Оперативные сотрудники МВД в отличие от каскадовцев были людьми прагматичными и не склонными к сантиментам. В первые же дни милиционеры с любознательностью хорьков, осваивающих новую территорию, облазили весь Самархель. Они мигом навели революционный порядок на базаре Джелалабада, набили морду агенту «Муравей», когда тот по старой привычке попытался напугать кого-то из них своим неподражаемым оскалом, немецкой каской и воинственным воплем «Дреш!» Были попытки учинить пьяные разборки с отрядом «Тибет», но вожди двух воинственных племён, отпив из кубков огненной воды и призвав в свидетели Волина-Маниту, трясущимися руками закопали топор войны.
Обиженный «Муравей» поутру приполз к Герману в палатку с челобитной на мушаверов из «ЭсКобАлт». Он тыкал пальцем в подбитый глаз и тряс бумагой, где от имени руководства МВД ему предлагалось вступить в тайные сношения с сотрудниками «Кобальта» под псевдонимом... На месте псевдонима стояло отточие, предполагавшее свободу выбора для расстроенного Гульмамада.
Герман, сопровождаемый трансляцией речи командира гвардейской шестиорденоносной мотострелковой дивизии генерал-майора Кузьмина на утреннем заседании съезда КПСС, поплёлся в штабную палатку с жалобой на самоуправство соседей.
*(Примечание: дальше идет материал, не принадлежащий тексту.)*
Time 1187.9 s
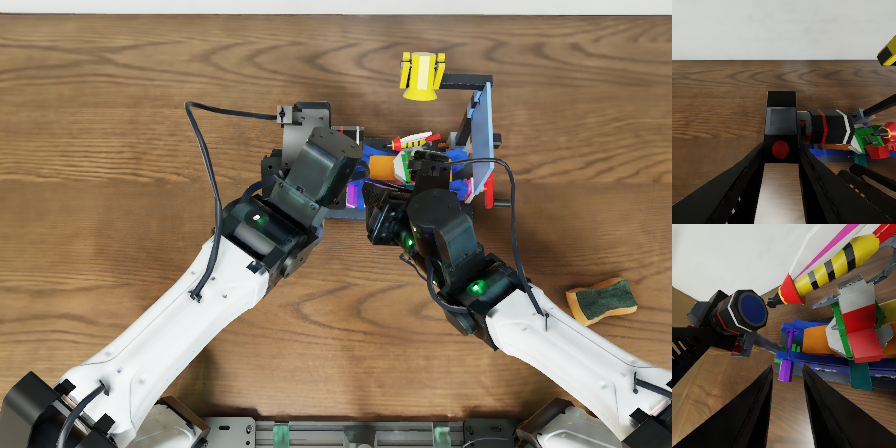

При его появлении полковник Стрельцов скорчил кислую мину и буркнул: «Тебе чего?» Заступник униженных и оскорблённых обрисовал ситуацию, после чего оба замолчали, прислушиваясь к бодрому голосу командира дивизии Кузьмина: «...мы выражаем Коммунистической партии, её Центральному Комитету, Политбюро ЦК КПСС во главе с товарищем Леонидом Ильичом Брежневым нашу сыновнюю благодарность и признательность за...»
— Добро! — грубо прервал выступление генерала полковник Стрельцов. — Сейчас разберёмся.
Через минуту командир «Тибета» вышел в направлении стойбища «Кобальта» с торчащей из кармана бутылкой водки. Больше милиция Гульмамада не вербовала.
Герман вернулся к своему агенту, как мог его успокоил и, сунув купюру в мозолистые руки, выпроводил, наказав разузнать сведения о ночных налётчиках.